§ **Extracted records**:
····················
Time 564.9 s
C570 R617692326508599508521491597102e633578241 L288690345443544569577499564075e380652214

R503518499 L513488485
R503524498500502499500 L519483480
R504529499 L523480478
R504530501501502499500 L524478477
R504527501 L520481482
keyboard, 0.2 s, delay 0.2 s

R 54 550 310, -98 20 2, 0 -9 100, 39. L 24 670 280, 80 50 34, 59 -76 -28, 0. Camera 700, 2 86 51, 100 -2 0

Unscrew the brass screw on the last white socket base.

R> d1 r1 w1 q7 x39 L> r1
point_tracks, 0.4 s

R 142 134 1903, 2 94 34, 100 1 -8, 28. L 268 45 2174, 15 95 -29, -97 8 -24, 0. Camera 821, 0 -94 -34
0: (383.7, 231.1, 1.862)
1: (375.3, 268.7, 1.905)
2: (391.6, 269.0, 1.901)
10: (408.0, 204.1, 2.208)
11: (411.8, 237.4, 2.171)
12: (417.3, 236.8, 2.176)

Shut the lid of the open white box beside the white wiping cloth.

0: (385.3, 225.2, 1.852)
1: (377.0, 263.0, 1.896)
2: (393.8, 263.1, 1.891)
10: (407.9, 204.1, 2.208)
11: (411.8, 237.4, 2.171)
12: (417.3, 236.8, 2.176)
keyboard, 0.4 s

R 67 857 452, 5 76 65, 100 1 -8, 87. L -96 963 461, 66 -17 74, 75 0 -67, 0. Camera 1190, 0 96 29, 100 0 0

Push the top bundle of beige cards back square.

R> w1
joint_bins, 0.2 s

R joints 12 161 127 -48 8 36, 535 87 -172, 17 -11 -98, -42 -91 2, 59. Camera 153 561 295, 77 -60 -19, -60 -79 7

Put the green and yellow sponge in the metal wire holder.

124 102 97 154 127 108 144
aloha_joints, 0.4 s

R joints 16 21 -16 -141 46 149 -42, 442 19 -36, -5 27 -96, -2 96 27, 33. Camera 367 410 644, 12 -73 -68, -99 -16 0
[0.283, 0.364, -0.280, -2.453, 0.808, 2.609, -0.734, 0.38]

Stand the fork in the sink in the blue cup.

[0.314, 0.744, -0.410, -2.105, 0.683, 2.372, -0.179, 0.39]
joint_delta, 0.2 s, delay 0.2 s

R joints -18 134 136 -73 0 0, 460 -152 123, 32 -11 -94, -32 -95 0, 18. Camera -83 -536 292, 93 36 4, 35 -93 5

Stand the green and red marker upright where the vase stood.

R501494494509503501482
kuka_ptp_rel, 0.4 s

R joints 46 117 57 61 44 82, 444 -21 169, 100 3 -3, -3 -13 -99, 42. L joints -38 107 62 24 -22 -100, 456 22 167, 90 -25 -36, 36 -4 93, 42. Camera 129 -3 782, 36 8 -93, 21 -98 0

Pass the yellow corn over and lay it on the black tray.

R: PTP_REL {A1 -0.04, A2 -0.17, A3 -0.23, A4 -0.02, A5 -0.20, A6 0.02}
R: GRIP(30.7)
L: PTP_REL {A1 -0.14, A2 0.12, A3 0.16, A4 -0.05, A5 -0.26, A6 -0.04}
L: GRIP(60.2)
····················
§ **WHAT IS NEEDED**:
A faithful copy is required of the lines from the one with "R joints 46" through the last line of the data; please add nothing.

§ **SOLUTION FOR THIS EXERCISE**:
R joints 46 117 57 61 44 82, 444 -21 169, 100 3 -3, -3 -13 -99, 42. L joints -38 107 62 24 -22 -100, 456 22 167, 90 -25 -36, 36 -4 93, 42. Camera 129 -3 782, 36 8 -93, 21 -98 0

Pass the yellow corn over and lay it on the black tray.

R: PTP_REL {A1 -0.04, A2 -0.17, A3 -0.23, A4 -0.02, A5 -0.20, A6 0.02}
R: GRIP(30.7)
L: PTP_REL {A1 -0.14, A2 0.12, A3 0.16, A4 -0.05, A5 -0.26, A6 -0.04}
L: GRIP(60.2)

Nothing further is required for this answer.